有機EL研究は真空蒸着機がなければ始まらない。
それはまるで、包丁のない料理人、ペンのない作家みたいなものだ。要するに何もできない。
そんな時に、ニューヨーク州ロングアイランド、ブルックヘブン国立研究所にいる知人が真空蒸着機を持っているという情報を耳にした。すぐさまファックスを送り、何度かのやりとりの末、「夏の2カ月、好きに使っていい」と話が決まった。
そのとき私は、彼にこう囁いたのだ。 「有機ELは面白いよ。目新しくて金にもなるかもしれん」
と甘い言葉を並べ立てた。 すると彼は、渡航費も滞在費も出してくれるという。年間5万円しか研究費が支給されない極貧助手にとってこれは大きい。
国立研究所とはいえ、研究室にあるのはオイル拡散ポンプ付きの真空蒸着機。旧式で、ごく簡素なものだった。だが、独り占めできる夢にまで見た蒸着機。これはもう、幼い日に初めて手にした自転車のような歓び、あるいは大学生が親から初めて車を買ってもらった時の興奮に近かった。
朝は化学実験室で材料を合成し、午後からは蒸着機の前に張りつく。眠るのは4時間ほど。
まるで東大受験生のような生活。だが、不思議なことに苦痛ではなく、むしろ幸福だった。徹マンしている時の学生の気分か。
とはいえ、私は“真空素人”だった。師も、手ほどきしてくれる先輩もいない。あるのは己の好奇心だけ。たとえば、陰極材料。Tangたちの有名な論文では、ITO(インジウム・スズ酸化物)陽極とMg(マグネシウム):Ag(銀)合金の陰極が用いられている。 だが、不親切にも「なぜ陰極はその組み合わせか、なぜその比率か」は書かれていない。しかも、こちらの装置は蒸着用電源がたったひとつ。2種の金属を同時に蒸着する共蒸着は不可能。
ならば、とMgだけで作ってみた。光ったり、光らなかったり。再現性がない。中学生の夏休みの自由研究と大差ない。
Agだけで試すと、今度は駆動電圧が馬鹿みたいに高く、光らぬ。 私は夜のラボでつぶやいた。

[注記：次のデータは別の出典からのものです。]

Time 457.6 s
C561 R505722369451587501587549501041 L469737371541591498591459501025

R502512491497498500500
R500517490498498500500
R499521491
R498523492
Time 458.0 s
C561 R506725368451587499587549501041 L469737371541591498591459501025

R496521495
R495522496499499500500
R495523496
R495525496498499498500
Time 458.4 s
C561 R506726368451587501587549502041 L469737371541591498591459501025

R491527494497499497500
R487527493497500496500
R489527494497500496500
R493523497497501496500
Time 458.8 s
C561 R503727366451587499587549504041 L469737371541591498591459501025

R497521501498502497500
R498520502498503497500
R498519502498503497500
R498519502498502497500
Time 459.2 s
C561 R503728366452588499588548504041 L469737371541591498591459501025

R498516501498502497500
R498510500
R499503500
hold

「Tangさんよ……なぜ10:1で混ぜる必要があるんですかねえ?」
苦し紛れに、Mgを薄く蒸着し、その上にAgを重ねてみた。
するとどうだ。 光った。 しかも、何度やっても、ちゃんと光った。
深夜。静寂の中、思考だけがギラついていた。
「なるほど、Mg単体では有機物の上で密着性が低く安定しない。Agが“錨”となってMgを繋ぎ止めているのか」
そもそも陰極からの電子注入は、化学的には、電極界面での有機分子の還元反応。重要なのは、有機物と電極の“界面”だ。
バルクの金属は電流を流すだけ、一番重要なのは、界面で何が起きるか。ならば、Mgよりもっと仕事関数の小さい、すなわち還元力のある金属を使えば、もっと低電圧で光るのでは?
そう思い至った。
それで目をつけたのが、Li(リチウム)だった。
反応性が高く、大気中ではすぐ酸化してしまう。有機合成反応でも使う「取り扱い注意」の危険物。 だが、もしこいつで成功すれば、有機ELの駆動電圧がさらに下がる。

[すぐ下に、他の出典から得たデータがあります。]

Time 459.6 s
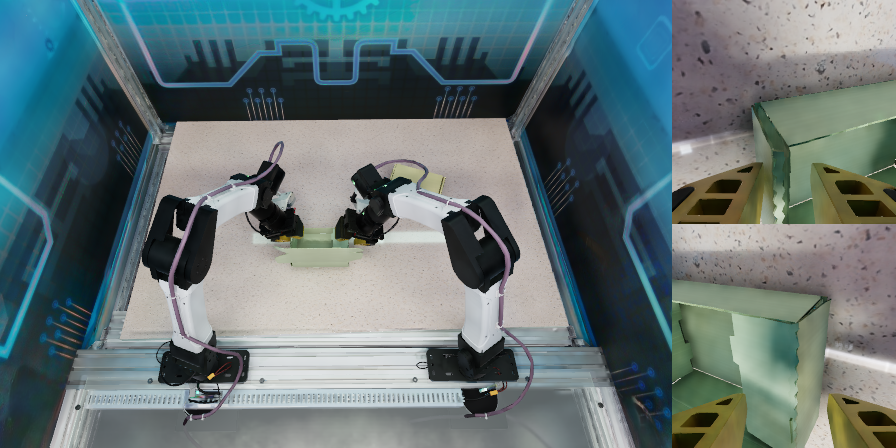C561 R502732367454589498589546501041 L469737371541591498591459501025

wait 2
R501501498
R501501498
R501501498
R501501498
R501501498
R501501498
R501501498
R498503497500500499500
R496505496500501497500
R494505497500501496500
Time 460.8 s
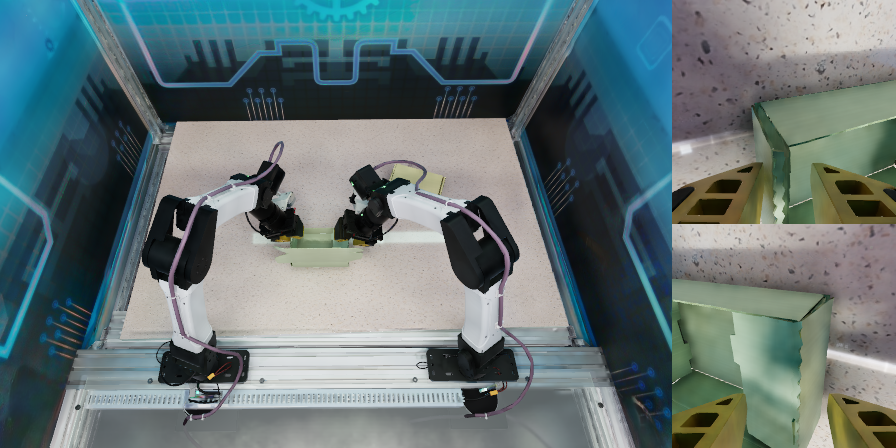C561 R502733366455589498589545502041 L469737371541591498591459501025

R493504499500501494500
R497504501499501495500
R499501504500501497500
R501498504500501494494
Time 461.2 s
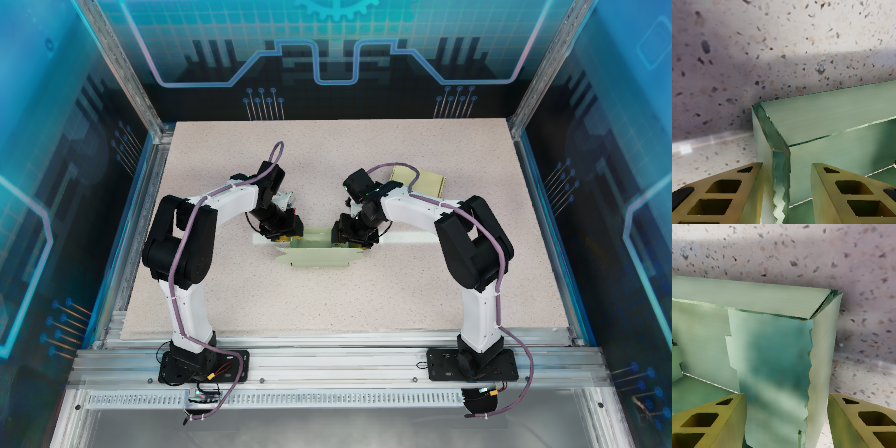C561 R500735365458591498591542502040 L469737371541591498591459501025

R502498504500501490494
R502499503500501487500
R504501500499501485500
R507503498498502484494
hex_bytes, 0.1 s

そう考えると、ドミトリーに帰って寝る気も起きなかった。
まずLiを20nm成膜し、その上から電極になるAgを厚く100nm蒸着する。素子が完成し、私はスイッチに指をかけ、思わず口元を歪めた。「フフフ……」と、まるでマッドサイエンティストのように。
スイッチオン──何も起きない。
光らない。真っ暗。
「おいおい、仕事関数って何だったんだ。私の何が悪いのよ。」
肩を落としながらも、じっと素子を眺めると、5ミリ角の四角い素子の一片だけが細くしかも明るく光っている。 それは、まるで襖の隙間から差し込む朝の光のようだった。
10分ほど、私は考えた。
チンパンジーより若干大きめの脳みそをフル回転させた。
蒸着チャンバーの中で、LiとAgのそれぞれが入った二つの坩堝は基板の真下にはない。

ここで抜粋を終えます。